Par ailleurs, la méthode du carnet de bord, de la manière dont nous l’avons mis en œuvre, c’est-à-dire en laissant la liberté aux participants d’inscrire ce qu’il souhaitait dans le carnet à partir

du moment où cela était en rapport avec l’activité sociale ou la santé, pose non seulement des problèmes de reproductibilité mais questionne aussi la difficulté de parler de la routine. En effet nombreux sont les volontaires à avoir eu du mal à consigner chaque jour les mêmes informations qu’ils jugeaient personnellement sans importance. Une fois encore, nous pensons que ce problème méthodologique découle de la pluralité des pistes investiguées : si nous avions fait le choix de n’étudier qu’une seule des dix dimensions, nous aurions pu envisager un carnet présentant des items à cocher chaque jour sur une problématique précise et ainsi standardiser le relevé. Toutefois nous ne regrettons pas complètement le choix effectué car il a sans doute permis de recueillir des informations que l’on n’aurait pas envisagées à priori avec un recueil sous forme de questionnaire. La batterie d’évaluation psychométrique était d’ailleurs envisagée pour pallier ce problème ; mais la sensibilité ainsi que la récurrence trimestrielle de passation se sont avérées insuffisantes.
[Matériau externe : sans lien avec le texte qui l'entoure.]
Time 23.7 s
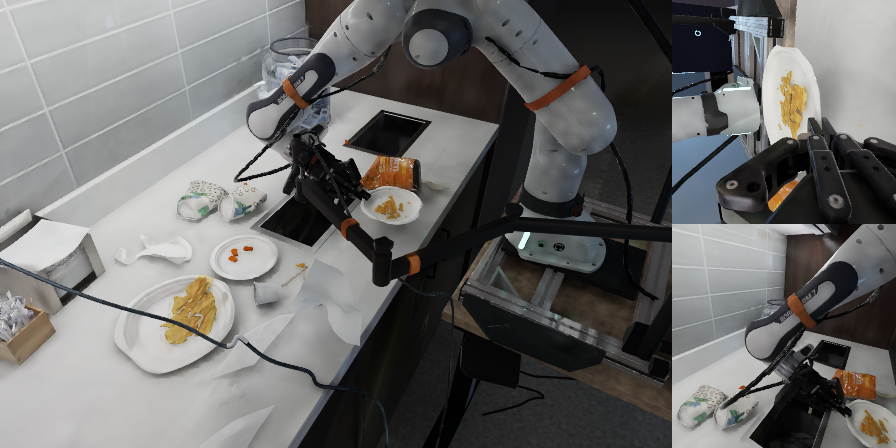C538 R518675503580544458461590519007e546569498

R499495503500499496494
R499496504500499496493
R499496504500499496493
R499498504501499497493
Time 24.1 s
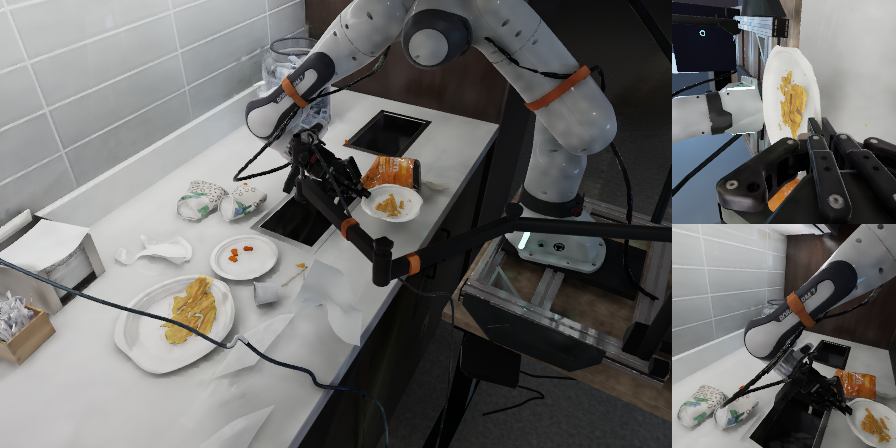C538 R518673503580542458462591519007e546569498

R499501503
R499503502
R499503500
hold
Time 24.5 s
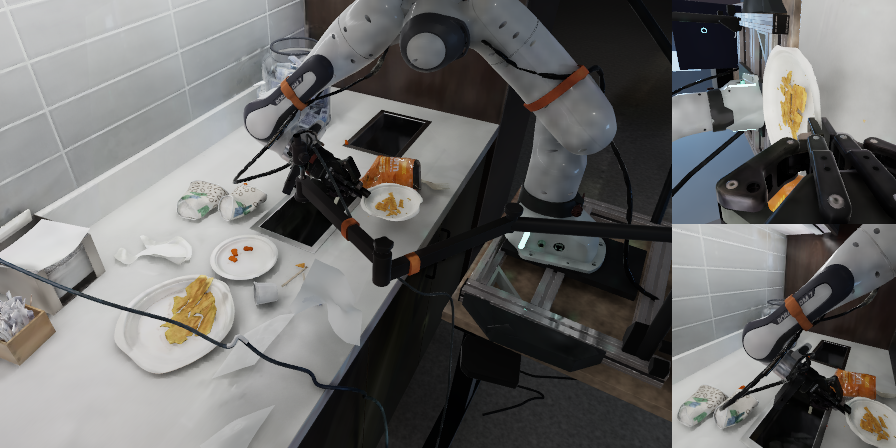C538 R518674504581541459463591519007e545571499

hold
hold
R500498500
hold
Enfin nous conclurons cette section en abordant les évidentes limites liées à la taille de l’échantillon. Si le volume de données était suffisant pour réaliser des analyses sur le plan intra-individuel, l’effectif restreint de participants pose évidemment des questions sur la représentativité et la généralisation des résultats. Bien que cette posture d’analyse offrait l’avantage de pouvoir composer avec la complexité comportementale de chacun et d’étudier une pluralité de profils de personnes âgées, elle rend difficiles des comparaisons intergroupes traditionnelles. Il faut donc relativiser ces résultats exploratoires qui nécessitent une validation auprès d’un échantillon quantitativement plus conséquent.

VI.2.3 Intérêts et limites sur le plan pratique

Nous l’avons souligné à plusieurs reprises, si les résultats de cette étude trouvaient une application sur le marché des gérontechnologies, ce serait l’occasion d’offrir un service de télé-suivi à la fois nomade, non stigmatisant, probablement compétitif sur le plan économique puisqu’il ne nécessitera aucune installation particulière et très intéressant du point de vue de l’appropriation.
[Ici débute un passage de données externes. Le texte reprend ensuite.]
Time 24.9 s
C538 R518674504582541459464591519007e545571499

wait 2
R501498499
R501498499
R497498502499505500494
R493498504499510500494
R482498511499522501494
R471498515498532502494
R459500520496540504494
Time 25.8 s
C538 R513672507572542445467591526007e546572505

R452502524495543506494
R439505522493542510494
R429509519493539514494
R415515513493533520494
Malgré tout en l’état actuel des choses, bien que l’outil serait capable de rendre compte d’un glissement ou d’une évolution sur une période de temps relativement courte, les analyses actuelles ne permettent pas de prédire la survenue de ces problématiques, ni d’alerter dans un laps de temps concordant avec les situations d’urgence. Pour cela, il faudrait donc produire des études complémentaires s’orientant vers des modèles prédictifs et dépasser le simple constat d’évènement pour envisager remplacer les systèmes actuels de téléalarmes.
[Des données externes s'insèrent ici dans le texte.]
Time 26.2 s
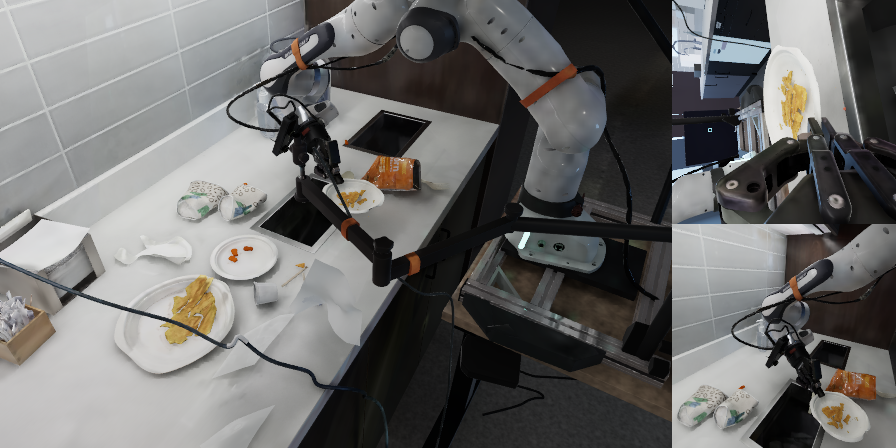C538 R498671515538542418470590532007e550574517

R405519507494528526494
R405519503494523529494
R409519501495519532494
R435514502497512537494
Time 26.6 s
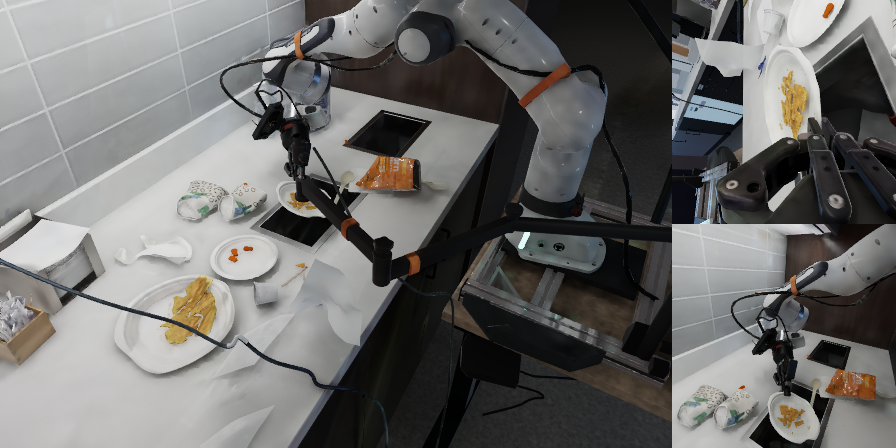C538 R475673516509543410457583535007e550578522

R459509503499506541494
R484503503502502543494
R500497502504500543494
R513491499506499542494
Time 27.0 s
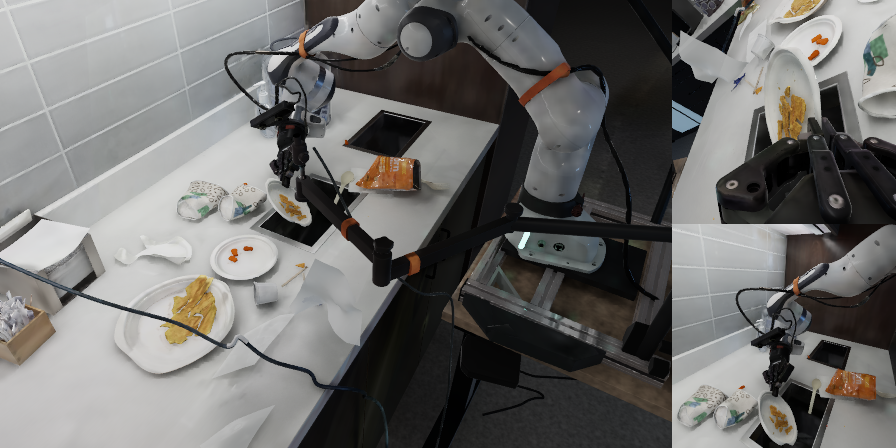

Nous souhaitions enfin évoquer la difficulté de mettre en évidence l’activité sociale ainsi que les problèmes liés à la santé de la population résidant en institution. Nous expliquons ce fait d’une part par l’engagement moindre dans la recherche et la fourniture épisodique d’informations dans le carnet de bord, ce qui a pu affecter les analyses ; mais aussi et peut-être surtout car l’institution concentre une part non négligeable de l’activité sociale et des échanges sur les problématiques médicales. Nous imaginons donc que les flux communicationnels en rapport avec ces questions relèvent davantage du face à face que de l’usage du téléphone dans ce type de structure.